LE: Over the next several decades, we did a series of clinical trials that demonstrated how we could reduce the toxicity of the treatment, and shorten its duration. We substituted another drug that was experimental at the time, etoposide, for the vinblastine, and in so doing both lowered the toxicity and improved the therapeutic results. We looked at how to cure patients when they weren't cured with therapy the first time around. We learned how to make better use of antiemetics, antinausea and vomiting medications. All of these steps were done as a consecutive series of clinical trials, or clinical experiments, if you would, after the initial breakthrough and discovery of the remarkable activity of cisplatin.”
JOP: What lessons can oncologists in small or community research centers draw from your work?
LE: For the majority of cancer patients, therapy is sort of like shopping at a store, or going to a restaurant: You like to do things in your neighborhood. It's unlikely that a physician who's an oncologist in a small, rural hospital is going to be the first on the planet to use an experimental drug. But, basically, the type of clinical trials that we do in 2005 are done through a network that we have here, the Hoosier Oncology Group, affectionately known as the HOG. This is a way of allowing well-trained, well-motivated community oncologists to have access to experimental drugs and clinical trials done under the aegis of the Hoosier Oncology Group so that the identical type of investigational therapy and innovative therapy that is done at a major medical center can be done by well-trained people in smaller hospitals that are not associated with a university hospital or an NCI [National Cancer Institute] cancer center.

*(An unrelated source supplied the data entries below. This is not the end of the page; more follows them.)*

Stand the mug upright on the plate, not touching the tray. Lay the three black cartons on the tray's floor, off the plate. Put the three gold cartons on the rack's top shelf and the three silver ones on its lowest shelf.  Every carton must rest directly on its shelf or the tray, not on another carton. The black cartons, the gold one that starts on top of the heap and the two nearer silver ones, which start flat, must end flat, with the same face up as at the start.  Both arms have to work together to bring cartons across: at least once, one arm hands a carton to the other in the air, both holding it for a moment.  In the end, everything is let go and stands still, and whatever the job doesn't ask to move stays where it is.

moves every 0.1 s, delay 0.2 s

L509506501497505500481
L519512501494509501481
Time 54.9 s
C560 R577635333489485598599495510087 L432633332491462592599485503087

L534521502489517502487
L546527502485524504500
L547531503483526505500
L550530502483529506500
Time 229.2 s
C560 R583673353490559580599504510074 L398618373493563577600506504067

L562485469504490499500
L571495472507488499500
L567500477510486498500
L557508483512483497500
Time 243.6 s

JOP: And has your location ever been an issue in recruiting investigators, staff, or colleagues?
LE: No. None whatsoever.
JOP: What are you working on now, and what do you see in the future for testicular cancer?
LE: You know, testicular cancer is a luxury for an oncologist to treat. No matter how far advanced the disease, your goal of therapy is never merely palliation nor prolongation of survival. It is always cure. When we look at all patients who present with metastatic disease [who are] getting chemotherapy, from the day they get chemotherapy, we have an 80% cure rate. This is far higher than any other metastatic disease treated with chemotherapy, but it also means that 20% of the patients with testicular cancer—and these are usually young men in their 20s—still succumb to their disease. So we continue as we have been doing in previous decades, in working at refining the cure, if you will, and trying to develop more successful strategies for the really far advanced disease as first-line therapy, as well as developing novel treatments for those patients that were not cured with their initial platinum-based chemotherapy.